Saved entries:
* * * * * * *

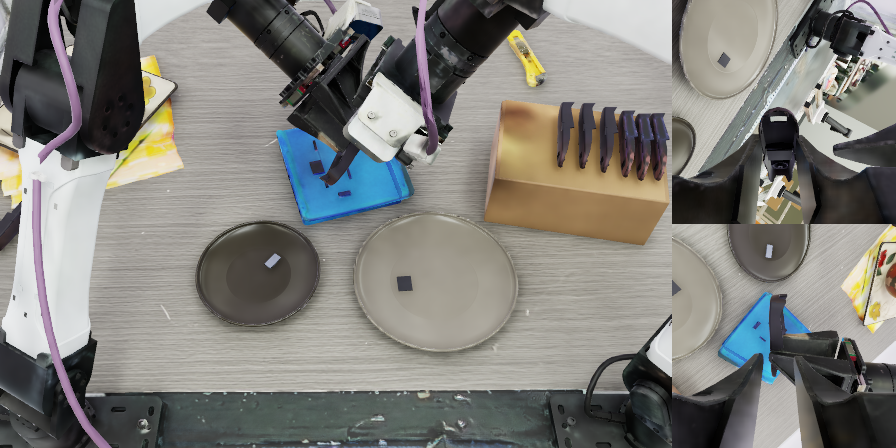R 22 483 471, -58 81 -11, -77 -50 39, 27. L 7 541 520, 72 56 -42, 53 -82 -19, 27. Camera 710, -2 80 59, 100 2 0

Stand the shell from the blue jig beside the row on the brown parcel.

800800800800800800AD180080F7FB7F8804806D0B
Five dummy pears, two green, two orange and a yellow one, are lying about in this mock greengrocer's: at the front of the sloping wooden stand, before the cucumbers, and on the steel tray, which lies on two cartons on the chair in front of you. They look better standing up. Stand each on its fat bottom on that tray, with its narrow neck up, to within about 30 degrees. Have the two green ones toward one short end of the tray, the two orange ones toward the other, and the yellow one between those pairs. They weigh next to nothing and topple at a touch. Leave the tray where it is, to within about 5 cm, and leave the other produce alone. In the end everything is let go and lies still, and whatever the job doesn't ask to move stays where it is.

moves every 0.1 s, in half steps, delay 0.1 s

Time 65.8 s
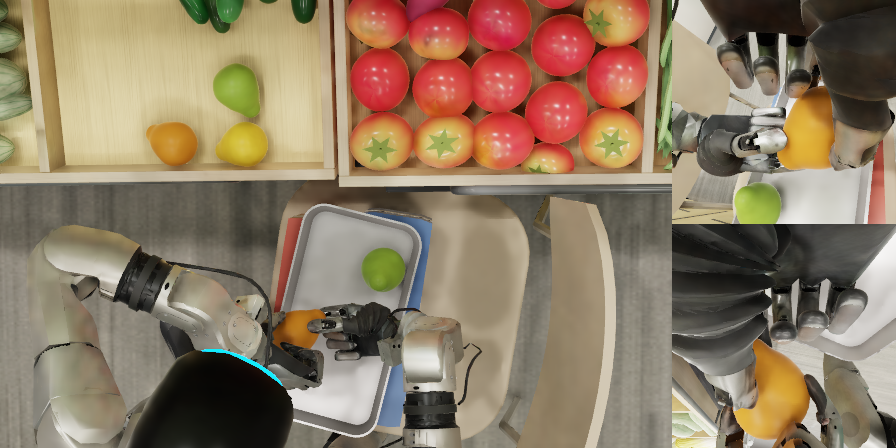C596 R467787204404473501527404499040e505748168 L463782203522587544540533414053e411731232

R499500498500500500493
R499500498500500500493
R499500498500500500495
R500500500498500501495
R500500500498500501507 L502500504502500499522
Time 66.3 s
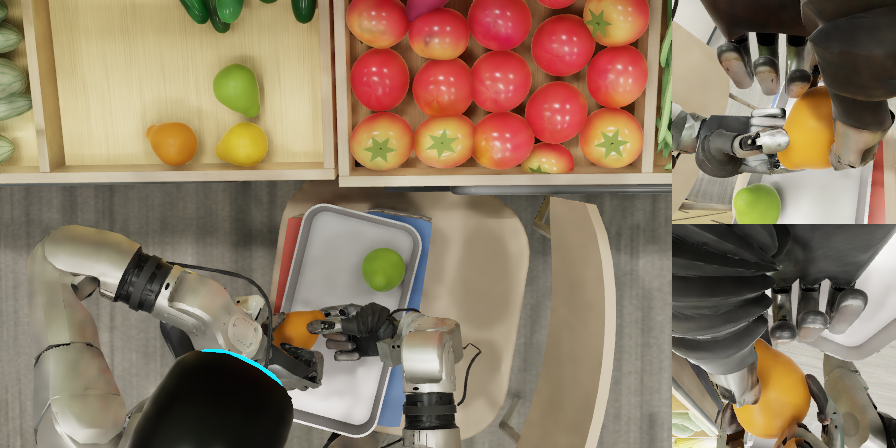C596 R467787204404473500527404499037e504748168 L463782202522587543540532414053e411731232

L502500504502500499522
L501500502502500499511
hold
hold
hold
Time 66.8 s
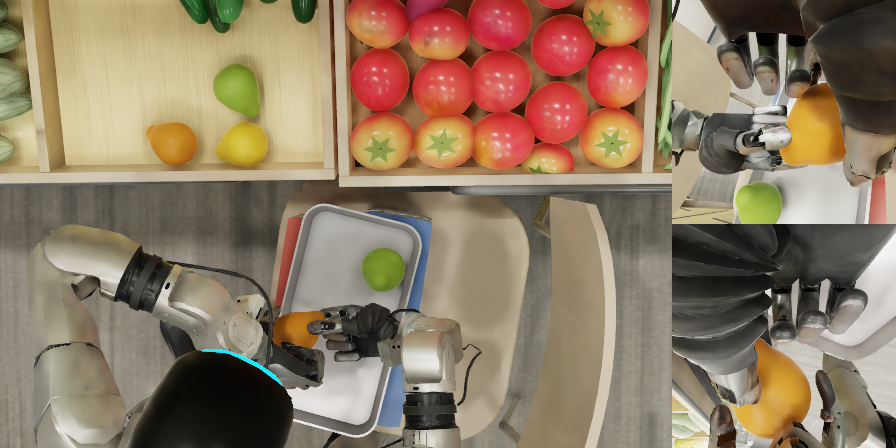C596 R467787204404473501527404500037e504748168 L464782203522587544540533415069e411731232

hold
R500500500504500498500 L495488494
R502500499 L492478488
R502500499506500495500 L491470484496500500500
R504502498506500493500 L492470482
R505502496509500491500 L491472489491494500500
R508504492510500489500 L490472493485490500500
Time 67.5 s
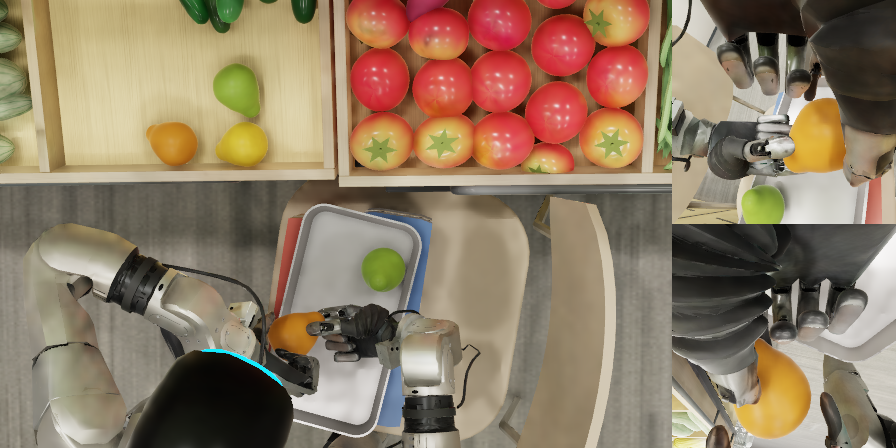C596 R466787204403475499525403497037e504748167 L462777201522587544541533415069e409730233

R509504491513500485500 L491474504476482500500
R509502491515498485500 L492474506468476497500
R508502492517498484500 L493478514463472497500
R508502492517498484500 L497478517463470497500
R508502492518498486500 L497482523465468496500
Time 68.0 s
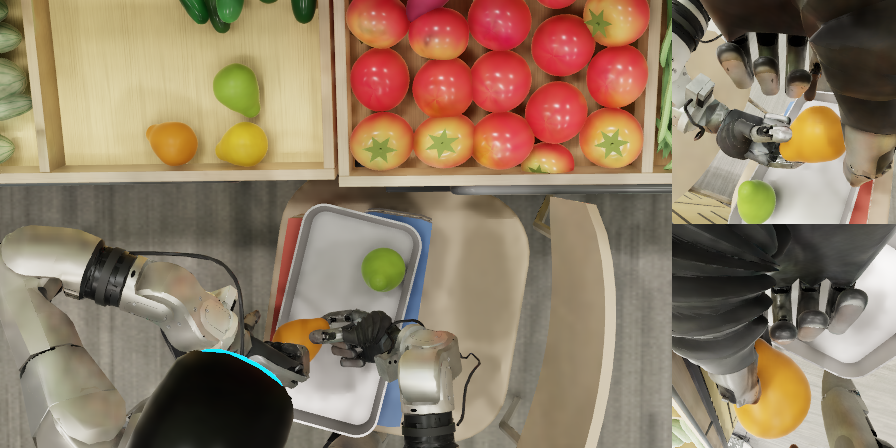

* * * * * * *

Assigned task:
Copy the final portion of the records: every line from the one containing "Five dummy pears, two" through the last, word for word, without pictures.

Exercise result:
Five dummy pears, two green, two orange and a yellow one, are lying about in this mock greengrocer's: at the front of the sloping wooden stand, before the cucumbers, and on the steel tray, which lies on two cartons on the chair in front of you. They look better standing up. Stand each on its fat bottom on that tray, with its narrow neck up, to within about 30 degrees. Have the two green ones toward one short end of the tray, the two orange ones toward the other, and the yellow one between those pairs. They weigh next to nothing and topple at a touch. Leave the tray where it is, to within about 5 cm, and leave the other produce alone. In the end everything is let go and lies still, and whatever the job doesn't ask to move stays where it is.

moves every 0.1 s, in half steps, delay 0.1 s

Time 65.8 s
C596 R467787204404473501527404499040e505748168 L463782203522587544540533414053e411731232

R499500498500500500493
R499500498500500500493
R499500498500500500495
R500500500498500501495
R500500500498500501507 L502500504502500499522
Time 66.3 s
C596 R467787204404473500527404499037e504748168 L463782202522587543540532414053e411731232

L502500504502500499522
L501500502502500499511
hold
hold
hold
Time 66.8 s
C596 R467787204404473501527404500037e504748168 L464782203522587544540533415069e411731232

hold
R500500500504500498500 L495488494
R502500499 L492478488
R502500499506500495500 L491470484496500500500
R504502498506500493500 L492470482
R505502496509500491500 L491472489491494500500
R508504492510500489500 L490472493485490500500
Time 67.5 s
C596 R466787204403475499525403497037e504748167 L462777201522587544541533415069e409730233

R509504491513500485500 L491474504476482500500
R509502491515498485500 L492474506468476497500
R508502492517498484500 L493478514463472497500
R508502492517498484500 L497478517463470497500
R508502492518498486500 L497482523465468496500
Time 68.0 s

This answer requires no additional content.